Homeschooling ADHD with Charlotte Mason

homeschooling ADHD with Charlotte Mason

I have poignant memories of the chaos and trauma of those years right before we realized two of our kids had ADHD. The rages, the sensory issues, the meltdowns, the distraction, the hyperactivity! While early on we had embraced the classical method of education for our homeschool, I was drowning in the ADHD chaos. Trying to enforce a rigid daily structure with lots of memory work was a constant uphill battle. Additionally, our family was also experiencing different health issues at the time. My husband was going in for his second back surgery when I picked up Karen Andreola’s Charlotte Mason Companion to read in the waiting room. Within just a couple of hours, I devoured that book. It was a breath of fresh inspiration, the grace I needed to navigate our torrent of homeschool challenges. Homeschooling ADHD with Charlotte Mason’s ideas became a game-changer, even a life-changer for us.

While I don’t adhere to everything Charlotte Mason, I really appreciated the outlook she had on children and education in general and her practical tips for maintaining a healthy love for learning. Charlotte Mason changed how I approached homeschooling ADHD kiddos.

Homeschooling ADHD with Charlotte Mason

Soon after my kids’ were diagnosed with ADHD, my pediatrician recommended a popular book on the topic. I hated it. I hated that the focus was largely on how hard life with ADHD would be. I already knew that. I lived it daily. I wanted to hear something positive. As I read Charlotte Mason’s ideas about children and people, I loved how she helped me gain perspective in those hard moments.

“We all have need to be trained to see, and to have our eyes opened before we can take in the joy that is meant for us in this beautiful life.”

I needed to train myself to look for those positives. The struggles were obvious, but what were the triumphs? What were my kids excellent at? What did ADHD give them? For my kids, ADHD gives them an incredible enthusiasm for life, for adventure, for change. They love people and the spontaneity of life as a pastor’s family. They are highly creative and innovative. They rarely use anything for it’s intended purpose, and very often think of solutions most people would never see. They are idea-machines! They have more ideas in a single day than some people have in a lifetime. And my kids are flat-out funny! Oh my goodness, we are never short on laughs. In the daily grind, it’s not always easy to remember these positives. We have to train ourselves to see the beauty and joy.

“A child is a person in whom all possibilities are present – present now at this very moment – not to be educed after many years and efforts manifold on the part of the educator.”

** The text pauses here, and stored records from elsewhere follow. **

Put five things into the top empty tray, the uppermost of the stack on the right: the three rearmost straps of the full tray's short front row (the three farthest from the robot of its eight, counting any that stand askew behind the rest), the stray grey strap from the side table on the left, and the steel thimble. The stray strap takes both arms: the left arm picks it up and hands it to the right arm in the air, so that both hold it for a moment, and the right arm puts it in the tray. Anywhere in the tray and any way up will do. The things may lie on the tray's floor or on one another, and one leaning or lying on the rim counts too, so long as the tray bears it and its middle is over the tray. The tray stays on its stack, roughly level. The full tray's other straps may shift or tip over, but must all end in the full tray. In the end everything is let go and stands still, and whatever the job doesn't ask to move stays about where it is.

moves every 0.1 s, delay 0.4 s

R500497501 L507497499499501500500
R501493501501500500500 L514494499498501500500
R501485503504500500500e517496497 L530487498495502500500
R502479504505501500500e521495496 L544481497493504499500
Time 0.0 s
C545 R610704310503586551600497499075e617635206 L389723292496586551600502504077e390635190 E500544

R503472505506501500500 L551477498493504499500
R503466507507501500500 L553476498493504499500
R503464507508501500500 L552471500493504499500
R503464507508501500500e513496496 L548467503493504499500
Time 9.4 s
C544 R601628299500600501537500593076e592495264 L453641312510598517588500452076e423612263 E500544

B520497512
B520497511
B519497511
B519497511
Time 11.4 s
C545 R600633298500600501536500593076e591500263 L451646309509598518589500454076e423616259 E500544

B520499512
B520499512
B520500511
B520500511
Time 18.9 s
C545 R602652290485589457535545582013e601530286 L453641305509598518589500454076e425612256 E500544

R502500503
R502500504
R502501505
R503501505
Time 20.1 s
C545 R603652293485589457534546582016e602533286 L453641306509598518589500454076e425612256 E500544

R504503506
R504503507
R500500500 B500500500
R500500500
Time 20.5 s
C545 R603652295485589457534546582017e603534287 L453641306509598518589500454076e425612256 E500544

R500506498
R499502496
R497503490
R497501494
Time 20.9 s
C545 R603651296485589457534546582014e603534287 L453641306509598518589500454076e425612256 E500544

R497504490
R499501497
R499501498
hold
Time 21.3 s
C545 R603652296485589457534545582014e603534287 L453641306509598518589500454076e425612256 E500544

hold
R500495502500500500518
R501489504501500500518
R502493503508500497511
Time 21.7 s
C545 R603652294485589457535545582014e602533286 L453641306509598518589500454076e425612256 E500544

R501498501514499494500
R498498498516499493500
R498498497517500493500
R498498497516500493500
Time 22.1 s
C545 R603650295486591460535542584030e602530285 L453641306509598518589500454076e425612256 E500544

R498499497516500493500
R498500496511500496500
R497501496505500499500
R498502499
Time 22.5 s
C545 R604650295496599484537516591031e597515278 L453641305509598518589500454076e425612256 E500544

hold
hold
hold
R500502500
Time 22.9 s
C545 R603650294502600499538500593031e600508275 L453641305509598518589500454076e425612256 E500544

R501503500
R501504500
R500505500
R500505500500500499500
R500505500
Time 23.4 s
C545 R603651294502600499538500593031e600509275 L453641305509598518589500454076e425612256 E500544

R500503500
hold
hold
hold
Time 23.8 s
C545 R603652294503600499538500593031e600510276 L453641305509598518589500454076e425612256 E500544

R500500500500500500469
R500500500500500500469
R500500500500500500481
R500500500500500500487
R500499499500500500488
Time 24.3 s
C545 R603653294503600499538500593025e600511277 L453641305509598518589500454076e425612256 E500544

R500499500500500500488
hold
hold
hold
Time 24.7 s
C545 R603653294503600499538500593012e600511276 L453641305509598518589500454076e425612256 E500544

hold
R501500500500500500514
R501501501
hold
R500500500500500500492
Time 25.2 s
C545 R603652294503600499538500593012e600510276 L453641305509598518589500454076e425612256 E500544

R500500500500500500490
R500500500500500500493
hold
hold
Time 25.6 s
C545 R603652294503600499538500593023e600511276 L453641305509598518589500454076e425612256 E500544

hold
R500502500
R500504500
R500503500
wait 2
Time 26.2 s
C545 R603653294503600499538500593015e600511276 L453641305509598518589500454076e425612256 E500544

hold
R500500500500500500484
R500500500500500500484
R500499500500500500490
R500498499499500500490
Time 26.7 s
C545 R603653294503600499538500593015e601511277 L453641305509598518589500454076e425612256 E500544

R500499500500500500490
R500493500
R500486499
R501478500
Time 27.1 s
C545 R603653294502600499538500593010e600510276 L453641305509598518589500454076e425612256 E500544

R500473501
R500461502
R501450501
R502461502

Parenting and homeschooling ADHD is far from easy. In the midst of training who they will be, we can’t lose sight of who they already are. We tried ADHD meds for a year before deciding to treat it with diet changes. And I’m so thankful for that time. It allowed me to get my head above water and see the connection between what my kids ate and their behavior so that we could make permanent diet changes to help them. And both the meds and the diet allowed me to see who my children really were, beyond the moods and meltdowns and rages and behavior problems.

The possibilities are already present in each child. Look for them! Some days you may have to look hard, but they are there. You aren’t just educating their future possibilities; our children are full of possibility each day.

“We attempt to define a person, the most commonplace person we know, but he will not submit to bounds; some unexpected beauty of nature breaks out; we find he is not what we thought, and begin to suspect that every person exceeds our power of measurement.”

It is so hard to see people make judgements based on what they know or think they know about ADHD or your child. But honestly, we are all guilty of that. Even as parents, we can easily fall into this trap of attempting to define who our children are. But every person exceeds our power of measurement. ADHD kids know no bounds! That’s the best and worst of every day. They will exceed every measurement and every expectation. They go far above and beyond even where you want them to be. I am often surprised and humbled by my children; they are not always what I think, and they often exceed all power of measurement.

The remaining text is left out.